According to the literature (Santos et al. Citation2016), the quantitative value of each sample in the results of Maxquant search is directly extracted. After the median value is normalised, it is further normalised by perseus. The paired t-test was used for differential analysis, and the differential proteins (DEPs) were selected with a p value <.05 and fold change ≥1.2. In the experiment, COG (Clusters of Orthologous Groups) analysis was realised by Blast to the kyva sequence. The annotations of GO (Gene Ontology) and KEGG (Kyoto Encyclopaedia of Genes and Genomes, http://www.genome.jp/kegg) are performed using BOPRO annotation data of Uniprot. In the experiment, PPI (protein–protein interaction network) was analysed using BOVIN data in the String database. The functional enrichment analysis uses the overrepresentation analysis method based on the functional category annotations of GO and GO Slim and calculates the p value of the DEP’s significant enrichment degree on the GO functional category or KEGG pathway, and based on multiple hypotheses. The corrected FDR correction value and enrichment value is calculated by − log (p value). The smaller is the p value or FDR value, the higher is the enrichment value.

DEP verification

The two groups of extracted FF proteins were mixed into one sample for every two samples and were subjected to SDS-PAGE, add 25 uL FF protein to each well. Next, the proteins were transferred to nitrocellulose membranes according to conventional western blotting procedures. Block and incubate different antibodies using conventional Western Blot methods (Bradford Citation1976). All antibodies were diluted with 1:200 times. The primary antibodies were as follows: GAPDH (glyceraldehyde-3-phosphate dehydrogenase; AP0066, Bioworld), RBP4 (retinol-binding protein 4; ab233138, Abcam), adiponectin B (Adipo B; ab231088, Abcam), SOD (superoxide dismutase; ab13498, Abcam), IGF2 (insulin-like growth factor 2; ab9574, Abcam), and CRP (C-reactive protein; ab231022, Abcam). The secondary antibody was Anti-Rabbit, HRP (Abcam). The results were analysed using ImageJ software (NIH, Bethesda, MD). Additionally, SPSS Statistics (SPSS, IBM, Armonk, NY, USA) was used for independent sample t test analysis.

Results

Background information and serum biochemical indicators

Table shows the background information (parity, age, milk production, dry matter intake and DMI) and serum energy index (BHB, Glu, and NEFA) in the two groups of dairy cows at 14–21 days and 55–60 days postpartum. In the NEB-A, the BCS, body condition loss, serum BHB and NEFA levels were significantly higher than those in the PEB-E group (p < .01), and average daily milk production and serum Glu levels were significantly lower than those in PEB-E cows (p < .01). No significant difference was found in age, parity, and 50–55 days BCS between the two groups of cows (p > .05).
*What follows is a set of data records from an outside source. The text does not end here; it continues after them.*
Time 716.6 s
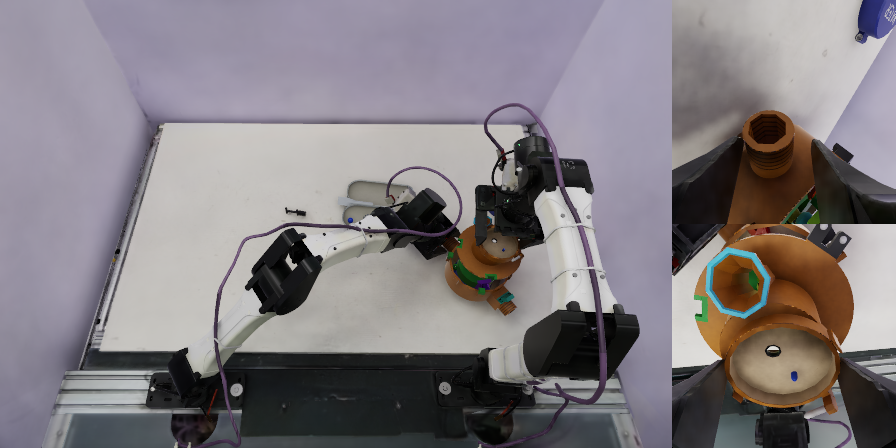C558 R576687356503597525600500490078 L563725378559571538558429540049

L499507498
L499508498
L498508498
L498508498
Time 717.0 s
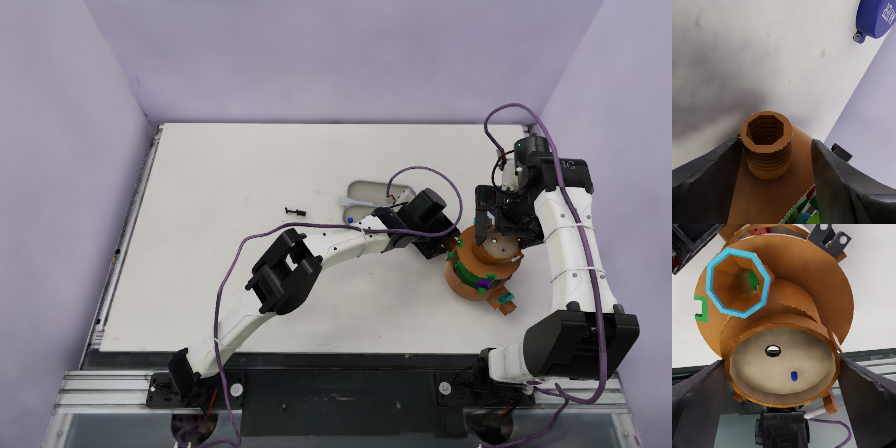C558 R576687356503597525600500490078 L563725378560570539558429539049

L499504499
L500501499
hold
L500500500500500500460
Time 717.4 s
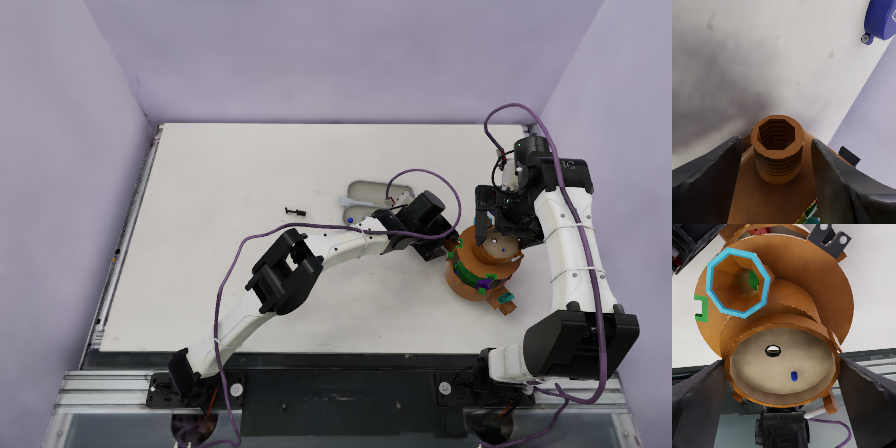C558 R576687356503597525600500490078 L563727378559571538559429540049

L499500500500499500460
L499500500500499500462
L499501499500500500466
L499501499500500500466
Table 1. Dairy cow background information and serum biochemical indicators.

Screening and identification of differential proteins

PCA (principal component analysis) shows the size of the difference between two similar sets of data through differences in their spatial distribution (Figure ). A difference was found between the FF samples of NEB-A and PEB-E (Figure ).

Figure 2. Principal component analysis. The abscissa is the PC1 (Principal Component Analysis 1) result, and the ordinate is the 553 PC2 (Principal Component Analysis 2) result. Red represents the NEB-A group, and blue represents the PEB-E group. A difference was found between the FF (Follicular fluid) samples of NEB-A and PEB-E.
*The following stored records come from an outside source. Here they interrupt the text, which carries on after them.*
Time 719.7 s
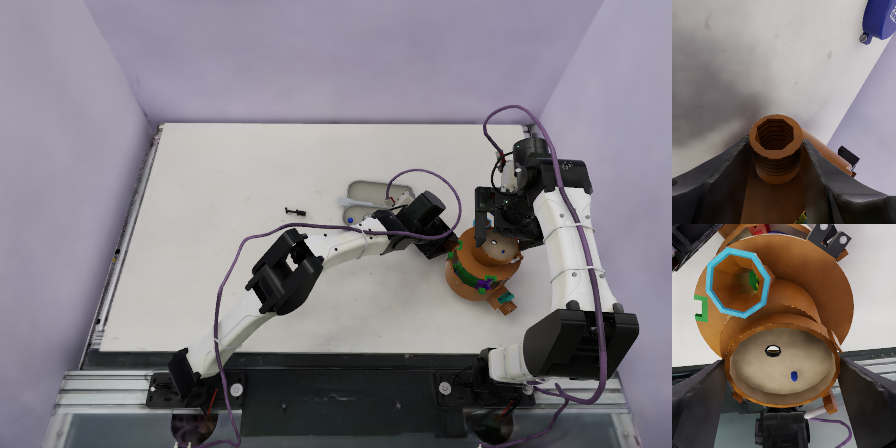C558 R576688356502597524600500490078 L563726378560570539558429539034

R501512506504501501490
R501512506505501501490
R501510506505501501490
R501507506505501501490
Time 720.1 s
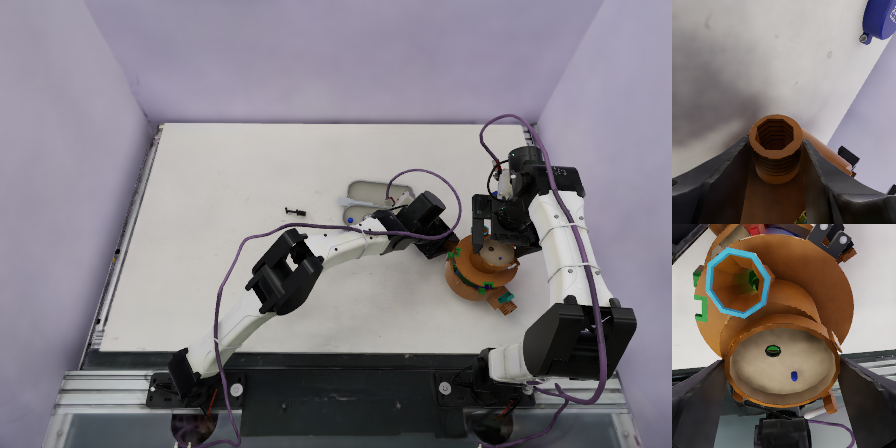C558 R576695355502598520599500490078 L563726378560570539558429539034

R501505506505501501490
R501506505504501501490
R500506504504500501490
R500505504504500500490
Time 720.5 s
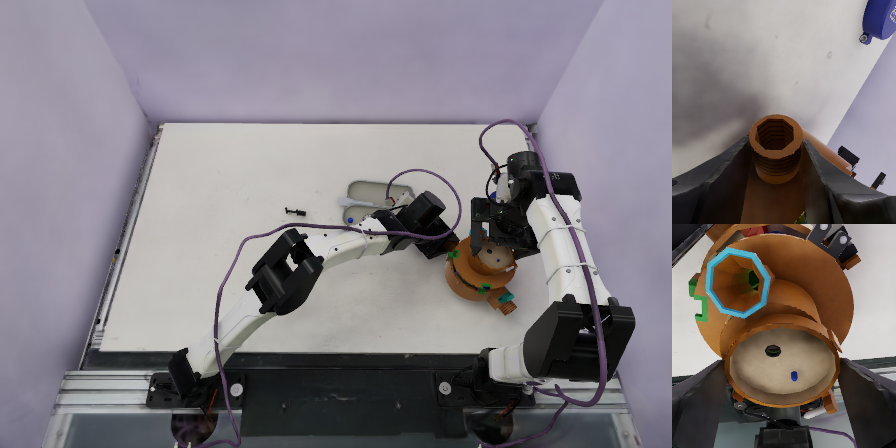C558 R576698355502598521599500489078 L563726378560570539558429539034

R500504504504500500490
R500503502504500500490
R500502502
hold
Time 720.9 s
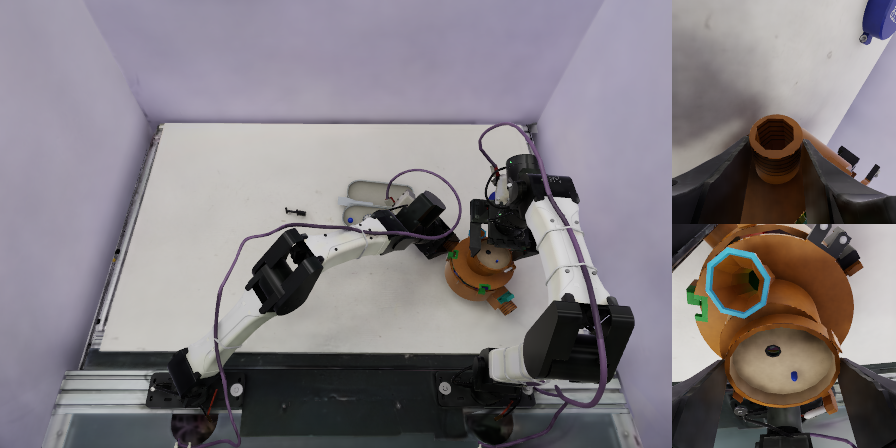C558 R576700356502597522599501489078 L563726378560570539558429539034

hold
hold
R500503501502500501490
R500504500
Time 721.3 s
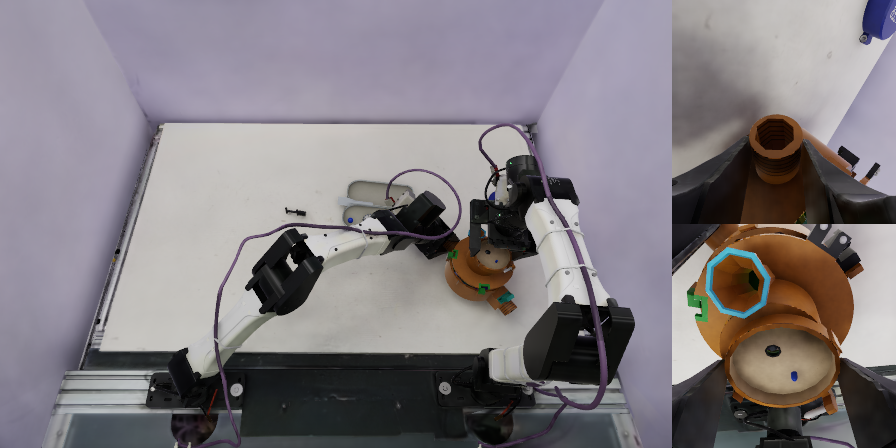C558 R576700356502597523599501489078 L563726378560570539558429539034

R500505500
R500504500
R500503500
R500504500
Figure 2. Principal component analysis. The abscissa is the PC1 (Principal Component Analysis 1) result, and the ordinate is the 553 PC2 (Principal Component Analysis 2) result. Red represents the NEB-A group, and blue represents the PEB-E group. A difference was found between the FF (Follicular fluid) samples of NEB-A and PEB-E.
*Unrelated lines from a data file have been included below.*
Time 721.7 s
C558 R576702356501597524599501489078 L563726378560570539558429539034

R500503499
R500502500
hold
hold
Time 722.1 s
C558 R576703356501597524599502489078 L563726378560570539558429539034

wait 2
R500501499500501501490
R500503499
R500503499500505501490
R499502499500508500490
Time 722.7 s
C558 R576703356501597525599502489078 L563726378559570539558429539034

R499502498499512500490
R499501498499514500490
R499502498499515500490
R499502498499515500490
According to the Uniprot BOVIN database, 3,414 peptides and 679 proteins were identified in the protein qualitative results, which revealed 172 DEPs. Compared with the PEB-E group, the DEPs in the FF of NEB-A comprised 135 downregulated proteins and 37 upregulated proteins. The specific information concerning DEPs are shown in Supplementary Schedule S1. In general, the downregulated DEPs in lipid and cholesterol metabolism included RBP4, apolipoprotein F (APOF), apolipoprotein M (APOM), phospholipid transfer protein (PLTP), adipocyte plasma membrane-associated protein (APMAP) and AdipoB, and the upregulated DEPs comprised serglycin and 17β-HSD (17β-hydroxysteroid dehydrogenase). The downregulated DEPs in insulin regulation were IGFBP3 (insulin-like factor binding protein 3), IGFALS (insulin-like factor binding protein), IGF2, IGFBP2, IGFBP4 and IGFBP7, and the downregulated DEPs in oxidative stress were copper zinc (SOD3), heat shock protein β-1 (HSPB1), and paraoxonase 1 (PON1). The DEP volcano map and cluster map between the two groups are shown in Figure .

Figure 3. Differentially expressed protein (DEP) volcano map and cluster map. The abscissa is the fold change of the DEP difference between the two groups, and the ordinate is the p value in protein expression. Green represents a downregulated protein, red represents an upregulated protein, and blue represents a protein with no difference.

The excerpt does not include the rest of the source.